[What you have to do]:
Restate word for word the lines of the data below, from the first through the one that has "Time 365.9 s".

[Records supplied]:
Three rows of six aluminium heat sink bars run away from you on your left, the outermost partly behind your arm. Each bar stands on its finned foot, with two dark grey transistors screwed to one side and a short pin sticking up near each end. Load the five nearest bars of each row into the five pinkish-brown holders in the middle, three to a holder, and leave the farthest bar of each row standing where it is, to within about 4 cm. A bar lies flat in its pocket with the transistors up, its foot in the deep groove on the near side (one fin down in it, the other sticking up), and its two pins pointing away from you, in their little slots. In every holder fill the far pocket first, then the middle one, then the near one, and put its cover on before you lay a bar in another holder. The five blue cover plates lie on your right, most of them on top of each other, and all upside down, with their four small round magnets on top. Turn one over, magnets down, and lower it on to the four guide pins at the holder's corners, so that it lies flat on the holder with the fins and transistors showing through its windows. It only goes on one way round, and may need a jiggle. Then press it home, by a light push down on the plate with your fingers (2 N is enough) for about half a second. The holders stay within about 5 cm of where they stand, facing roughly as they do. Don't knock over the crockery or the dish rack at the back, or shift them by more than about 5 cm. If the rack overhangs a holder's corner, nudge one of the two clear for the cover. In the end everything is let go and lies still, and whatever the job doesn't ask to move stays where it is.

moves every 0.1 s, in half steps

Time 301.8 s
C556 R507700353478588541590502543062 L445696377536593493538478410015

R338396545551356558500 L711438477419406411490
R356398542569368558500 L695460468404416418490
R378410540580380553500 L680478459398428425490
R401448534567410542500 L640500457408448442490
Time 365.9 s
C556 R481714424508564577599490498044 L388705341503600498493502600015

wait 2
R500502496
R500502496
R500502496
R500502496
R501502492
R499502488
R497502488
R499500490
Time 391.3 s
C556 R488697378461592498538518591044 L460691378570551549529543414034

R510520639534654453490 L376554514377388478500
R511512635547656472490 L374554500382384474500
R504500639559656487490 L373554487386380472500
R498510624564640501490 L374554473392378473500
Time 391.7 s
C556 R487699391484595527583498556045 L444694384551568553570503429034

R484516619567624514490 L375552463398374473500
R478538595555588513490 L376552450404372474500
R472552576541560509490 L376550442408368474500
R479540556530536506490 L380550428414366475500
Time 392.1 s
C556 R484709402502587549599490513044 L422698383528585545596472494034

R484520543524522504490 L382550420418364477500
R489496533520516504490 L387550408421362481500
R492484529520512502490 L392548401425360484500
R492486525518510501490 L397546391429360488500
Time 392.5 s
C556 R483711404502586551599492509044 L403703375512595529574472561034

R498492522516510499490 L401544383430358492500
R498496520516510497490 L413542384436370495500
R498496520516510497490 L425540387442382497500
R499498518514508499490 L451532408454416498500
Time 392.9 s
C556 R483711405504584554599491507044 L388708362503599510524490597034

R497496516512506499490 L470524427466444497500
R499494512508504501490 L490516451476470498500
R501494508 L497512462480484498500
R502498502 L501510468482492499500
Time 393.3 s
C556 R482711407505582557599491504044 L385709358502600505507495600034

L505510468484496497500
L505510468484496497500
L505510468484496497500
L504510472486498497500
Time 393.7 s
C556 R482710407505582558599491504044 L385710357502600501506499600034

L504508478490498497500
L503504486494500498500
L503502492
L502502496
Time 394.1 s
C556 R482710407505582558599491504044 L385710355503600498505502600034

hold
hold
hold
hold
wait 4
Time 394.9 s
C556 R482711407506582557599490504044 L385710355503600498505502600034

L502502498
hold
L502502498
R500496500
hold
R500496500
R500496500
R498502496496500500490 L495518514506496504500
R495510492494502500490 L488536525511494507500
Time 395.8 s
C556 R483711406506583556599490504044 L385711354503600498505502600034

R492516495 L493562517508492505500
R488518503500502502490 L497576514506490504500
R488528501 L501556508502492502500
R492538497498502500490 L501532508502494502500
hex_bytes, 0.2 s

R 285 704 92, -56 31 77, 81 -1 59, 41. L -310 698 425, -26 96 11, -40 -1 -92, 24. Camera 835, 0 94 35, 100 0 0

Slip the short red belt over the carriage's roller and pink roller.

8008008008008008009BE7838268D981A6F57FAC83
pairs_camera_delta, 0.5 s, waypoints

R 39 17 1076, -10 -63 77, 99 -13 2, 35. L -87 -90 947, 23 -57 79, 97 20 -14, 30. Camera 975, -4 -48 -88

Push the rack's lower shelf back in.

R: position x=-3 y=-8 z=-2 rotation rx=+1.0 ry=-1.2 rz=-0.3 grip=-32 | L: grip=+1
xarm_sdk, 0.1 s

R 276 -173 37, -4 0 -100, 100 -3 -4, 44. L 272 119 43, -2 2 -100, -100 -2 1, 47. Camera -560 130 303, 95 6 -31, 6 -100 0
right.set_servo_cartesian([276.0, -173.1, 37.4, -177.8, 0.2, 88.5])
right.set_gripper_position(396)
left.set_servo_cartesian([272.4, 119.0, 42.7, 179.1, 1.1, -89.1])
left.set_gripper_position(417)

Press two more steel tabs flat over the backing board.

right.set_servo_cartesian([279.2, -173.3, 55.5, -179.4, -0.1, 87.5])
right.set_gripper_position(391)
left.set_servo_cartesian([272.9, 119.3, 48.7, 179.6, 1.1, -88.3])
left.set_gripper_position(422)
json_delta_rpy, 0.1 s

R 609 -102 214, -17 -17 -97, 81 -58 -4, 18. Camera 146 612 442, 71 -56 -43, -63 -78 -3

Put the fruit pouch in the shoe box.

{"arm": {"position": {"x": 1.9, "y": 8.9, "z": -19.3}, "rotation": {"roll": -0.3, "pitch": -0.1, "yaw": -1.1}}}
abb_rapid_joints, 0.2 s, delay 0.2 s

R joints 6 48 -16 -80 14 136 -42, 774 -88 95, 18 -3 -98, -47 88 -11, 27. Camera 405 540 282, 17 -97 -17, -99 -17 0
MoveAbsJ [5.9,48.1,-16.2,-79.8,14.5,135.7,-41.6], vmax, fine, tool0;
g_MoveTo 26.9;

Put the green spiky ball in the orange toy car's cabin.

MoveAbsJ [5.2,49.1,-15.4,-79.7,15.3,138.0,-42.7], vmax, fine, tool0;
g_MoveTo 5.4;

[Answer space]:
Three rows of six aluminium heat sink bars run away from you on your left, the outermost partly behind your arm. Each bar stands on its finned foot, with two dark grey transistors screwed to one side and a short pin sticking up near each end. Load the five nearest bars of each row into the five pinkish-brown holders in the middle, three to a holder, and leave the farthest bar of each row standing where it is, to within about 4 cm. A bar lies flat in its pocket with the transistors up, its foot in the deep groove on the near side (one fin down in it, the other sticking up), and its two pins pointing away from you, in their little slots. In every holder fill the far pocket first, then the middle one, then the near one, and put its cover on before you lay a bar in another holder. The five blue cover plates lie on your right, most of them on top of each other, and all upside down, with their four small round magnets on top. Turn one over, magnets down, and lower it on to the four guide pins at the holder's corners, so that it lies flat on the holder with the fins and transistors showing through its windows. It only goes on one way round, and may need a jiggle. Then press it home, by a light push down on the plate with your fingers (2 N is enough) for about half a second. The holders stay within about 5 cm of where they stand, facing roughly as they do. Don't knock over the crockery or the dish rack at the back, or shift them by more than about 5 cm. If the rack overhangs a holder's corner, nudge one of the two clear for the cover. In the end everything is let go and lies still, and whatever the job doesn't ask to move stays where it is.

moves every 0.1 s, in half steps

Time 301.8 s
C556 R507700353478588541590502543062 L445696377536593493538478410015

R338396545551356558500 L711438477419406411490
R356398542569368558500 L695460468404416418490
R378410540580380553500 L680478459398428425490
R401448534567410542500 L640500457408448442490
Time 365.9 s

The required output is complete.